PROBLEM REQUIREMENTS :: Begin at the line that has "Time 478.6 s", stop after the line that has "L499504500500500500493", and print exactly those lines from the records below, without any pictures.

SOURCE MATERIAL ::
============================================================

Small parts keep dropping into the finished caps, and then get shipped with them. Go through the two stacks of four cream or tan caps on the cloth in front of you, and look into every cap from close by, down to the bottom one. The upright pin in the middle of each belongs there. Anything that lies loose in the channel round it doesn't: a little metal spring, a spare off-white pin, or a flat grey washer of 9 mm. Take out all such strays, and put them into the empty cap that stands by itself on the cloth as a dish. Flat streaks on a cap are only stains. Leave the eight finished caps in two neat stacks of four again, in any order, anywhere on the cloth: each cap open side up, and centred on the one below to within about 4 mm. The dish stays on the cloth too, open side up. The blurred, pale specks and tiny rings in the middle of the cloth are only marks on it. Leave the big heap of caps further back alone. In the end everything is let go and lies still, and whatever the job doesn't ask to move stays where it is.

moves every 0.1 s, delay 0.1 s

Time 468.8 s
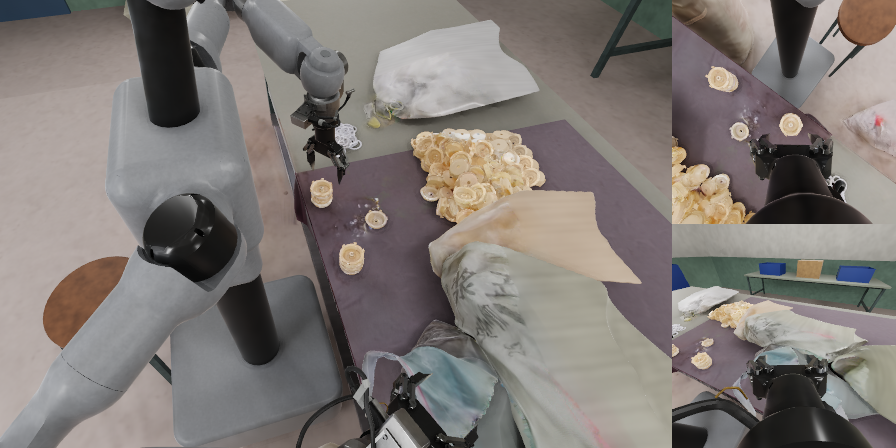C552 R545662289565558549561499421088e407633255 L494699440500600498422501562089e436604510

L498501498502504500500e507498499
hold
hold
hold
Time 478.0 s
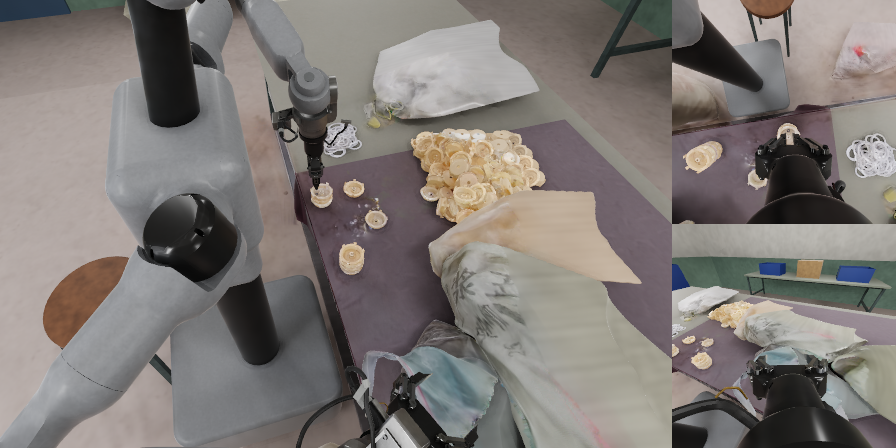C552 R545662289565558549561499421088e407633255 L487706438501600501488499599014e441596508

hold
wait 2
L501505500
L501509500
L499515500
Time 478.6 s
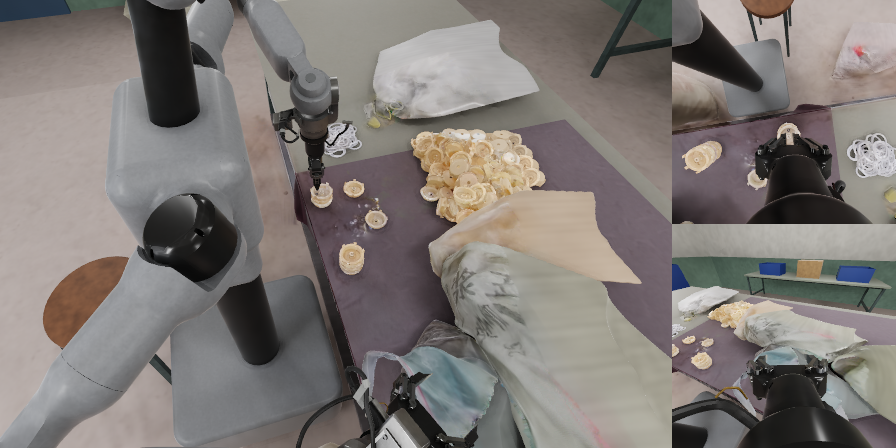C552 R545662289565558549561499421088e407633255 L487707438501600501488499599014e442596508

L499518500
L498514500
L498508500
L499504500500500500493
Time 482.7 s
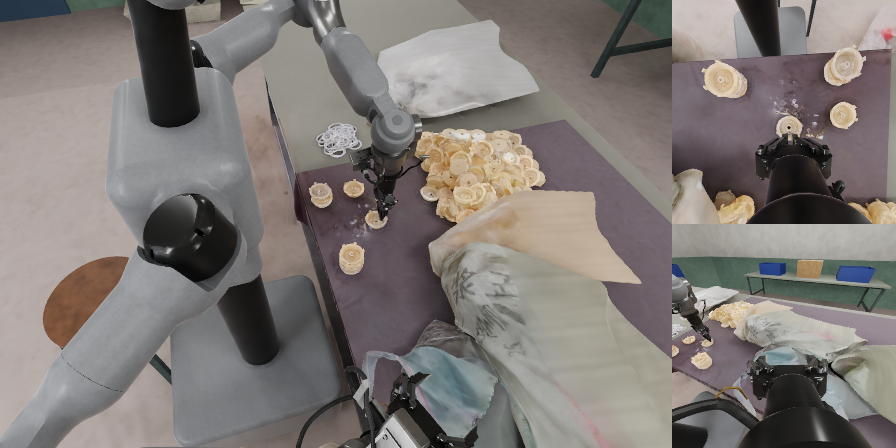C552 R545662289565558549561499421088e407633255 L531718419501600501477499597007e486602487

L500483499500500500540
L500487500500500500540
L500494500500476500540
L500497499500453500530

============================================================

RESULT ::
Time 478.6 s
C552 R545662289565558549561499421088e407633255 L487707438501600501488499599014e442596508

L499518500
L498514500
L498508500
L499504500500500500493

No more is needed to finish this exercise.